Users access the catalog via interfaces that integrate with services provided by AAVSO, NASA Exoplanet Archive, SIMBAD Astronomical Database, and portals utilized by observatories such as Royal Observatory Greenwich and Mount Palomar. Tools include search, cross-match, period analysis, and light curve visualization compatible with software like VStar, IRAF, TOPCAT, Astropy modules, and workflow systems used at CERN and data centers such as Centre de Calcul de l'IN2P3. APIs support automated queries by pipelines in surveys managed by teams at Caltech, Space Telescope Science Institute, Max Planck Institute for Astronomy, and data reduction centers at European Southern Observatory.

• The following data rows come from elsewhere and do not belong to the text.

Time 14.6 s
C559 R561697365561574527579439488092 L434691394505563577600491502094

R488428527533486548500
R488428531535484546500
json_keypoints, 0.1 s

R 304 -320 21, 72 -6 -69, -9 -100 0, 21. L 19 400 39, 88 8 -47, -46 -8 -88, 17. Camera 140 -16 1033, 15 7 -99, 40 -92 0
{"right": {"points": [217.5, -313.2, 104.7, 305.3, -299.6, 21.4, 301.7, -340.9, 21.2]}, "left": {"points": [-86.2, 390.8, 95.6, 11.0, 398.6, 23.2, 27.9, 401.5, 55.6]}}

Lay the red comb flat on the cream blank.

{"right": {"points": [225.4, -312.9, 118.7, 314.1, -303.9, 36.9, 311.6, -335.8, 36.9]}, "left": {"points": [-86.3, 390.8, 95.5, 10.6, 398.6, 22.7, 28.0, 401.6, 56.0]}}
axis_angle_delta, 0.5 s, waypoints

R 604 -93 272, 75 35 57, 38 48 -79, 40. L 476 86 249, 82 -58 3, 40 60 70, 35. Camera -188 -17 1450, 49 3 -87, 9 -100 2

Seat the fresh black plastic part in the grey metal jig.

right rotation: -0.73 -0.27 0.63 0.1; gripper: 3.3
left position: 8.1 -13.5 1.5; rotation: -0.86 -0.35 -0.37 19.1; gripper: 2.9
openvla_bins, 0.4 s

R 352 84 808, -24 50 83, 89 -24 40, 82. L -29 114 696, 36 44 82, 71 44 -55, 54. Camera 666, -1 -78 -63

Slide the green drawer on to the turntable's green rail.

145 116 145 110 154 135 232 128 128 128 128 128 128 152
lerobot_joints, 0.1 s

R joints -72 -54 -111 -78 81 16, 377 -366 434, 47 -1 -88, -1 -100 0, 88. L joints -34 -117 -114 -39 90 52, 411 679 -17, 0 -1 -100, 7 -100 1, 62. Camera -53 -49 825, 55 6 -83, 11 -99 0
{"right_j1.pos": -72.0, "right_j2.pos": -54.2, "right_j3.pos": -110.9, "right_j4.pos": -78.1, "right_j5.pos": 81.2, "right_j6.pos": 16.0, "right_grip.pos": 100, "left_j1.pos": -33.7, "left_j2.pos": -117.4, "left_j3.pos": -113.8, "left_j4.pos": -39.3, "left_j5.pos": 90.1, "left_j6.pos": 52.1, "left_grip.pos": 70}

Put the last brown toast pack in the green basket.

Contributions and Community

The index is sustained by contributions from amateur observers affiliated with American Association of Variable Star Observers, professional astronomers from institutions like University of Cambridge, Massachusetts Institute of Technology, University of California, Berkeley, University of Oxford, and survey consortia including Pan-STARRS, LSST Science Collaboration, and GALEX. Citizen science platforms such as Zooniverse projects and outreach through museums like the American Museum of Natural History bolster participation. Peer-reviewed publications in journals like The Astrophysical Journal, Monthly Notices of the Royal Astronomical Society, Astronomy & Astrophysics, and conference proceedings of organizations like International Astronomical Union acknowledge VSX-sourced data.

Impact and Applications

The catalog underpins research across stellar astrophysics, distance scale work involving Leavitt Law studies and Hubble Space Telescope calibration, exoplanet transit vetting in missions like Kepler and TESS, and transient follow-up coordinated with networks such as Gamma-ray Burst Coordinates Network. It supports time-domain astronomy programs at facilities including Large Binocular Telescope, Gemini Observatory, SOAR Telescope, and contributes to education and outreach through university observatories like University of Chicago and amateur networks coordinating with International Dark-Sky Association. The index thereby informs discovery pipelines, archival research, and multi-wavelength campaigns involving instruments across agencies such as NASA, ESA, JAXA, and national observatory consortia.